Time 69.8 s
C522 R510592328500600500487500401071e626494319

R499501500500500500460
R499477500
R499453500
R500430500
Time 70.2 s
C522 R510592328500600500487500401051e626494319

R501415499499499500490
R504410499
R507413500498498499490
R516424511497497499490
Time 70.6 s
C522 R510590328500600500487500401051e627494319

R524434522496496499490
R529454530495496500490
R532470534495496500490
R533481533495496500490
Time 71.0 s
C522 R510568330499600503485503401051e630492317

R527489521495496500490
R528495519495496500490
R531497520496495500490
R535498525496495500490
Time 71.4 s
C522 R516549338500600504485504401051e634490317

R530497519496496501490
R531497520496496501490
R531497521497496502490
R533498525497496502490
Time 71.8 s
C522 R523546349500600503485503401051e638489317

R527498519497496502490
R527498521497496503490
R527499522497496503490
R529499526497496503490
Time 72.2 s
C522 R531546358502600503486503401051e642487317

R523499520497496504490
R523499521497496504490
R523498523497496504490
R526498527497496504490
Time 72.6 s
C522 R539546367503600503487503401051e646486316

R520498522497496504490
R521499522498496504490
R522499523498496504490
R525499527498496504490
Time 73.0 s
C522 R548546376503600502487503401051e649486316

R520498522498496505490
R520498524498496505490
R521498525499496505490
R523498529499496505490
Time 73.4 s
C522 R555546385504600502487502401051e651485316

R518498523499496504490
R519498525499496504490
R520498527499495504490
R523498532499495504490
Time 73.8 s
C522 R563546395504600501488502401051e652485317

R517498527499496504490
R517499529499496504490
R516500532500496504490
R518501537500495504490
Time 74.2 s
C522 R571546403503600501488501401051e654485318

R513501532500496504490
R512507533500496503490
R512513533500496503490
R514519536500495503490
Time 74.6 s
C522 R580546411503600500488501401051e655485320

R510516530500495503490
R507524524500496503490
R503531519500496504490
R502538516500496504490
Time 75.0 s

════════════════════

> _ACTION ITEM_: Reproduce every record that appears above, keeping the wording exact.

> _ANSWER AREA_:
Time 69.8 s
C522 R510592328500600500487500401071e626494319

R499501500500500500460
R499477500
R499453500
R500430500
Time 70.2 s
C522 R510592328500600500487500401051e626494319

R501415499499499500490
R504410499
R507413500498498499490
R516424511497497499490
Time 70.6 s
C522 R510590328500600500487500401051e627494319

R524434522496496499490
R529454530495496500490
R532470534495496500490
R533481533495496500490
Time 71.0 s
C522 R510568330499600503485503401051e630492317

R527489521495496500490
R528495519495496500490
R531497520496495500490
R535498525496495500490
Time 71.4 s
C522 R516549338500600504485504401051e634490317

R530497519496496501490
R531497520496496501490
R531497521497496502490
R533498525497496502490
Time 71.8 s
C522 R523546349500600503485503401051e638489317

R527498519497496502490
R527498521497496503490
R527499522497496503490
R529499526497496503490
Time 72.2 s
C522 R531546358502600503486503401051e642487317

R523499520497496504490
R523499521497496504490
R523498523497496504490
R526498527497496504490
Time 72.6 s
C522 R539546367503600503487503401051e646486316

R520498522497496504490
R521499522498496504490
R522499523498496504490
R525499527498496504490
Time 73.0 s
C522 R548546376503600502487503401051e649486316

R520498522498496505490
R520498524498496505490
R521498525499496505490
R523498529499496505490
Time 73.4 s
C522 R555546385504600502487502401051e651485316

R518498523499496504490
R519498525499496504490
R520498527499495504490
R523498532499495504490
Time 73.8 s
C522 R563546395504600501488502401051e652485317

R517498527499496504490
R517499529499496504490
R516500532500496504490
R518501537500495504490
Time 74.2 s
C522 R571546403503600501488501401051e654485318

R513501532500496504490
R512507533500496503490
R512513533500496503490
R514519536500495503490
Time 74.6 s
C522 R580546411503600500488501401051e655485320

R510516530500495503490
R507524524500496503490
R503531519500496504490
R502538516500496504490
Time 75.0 s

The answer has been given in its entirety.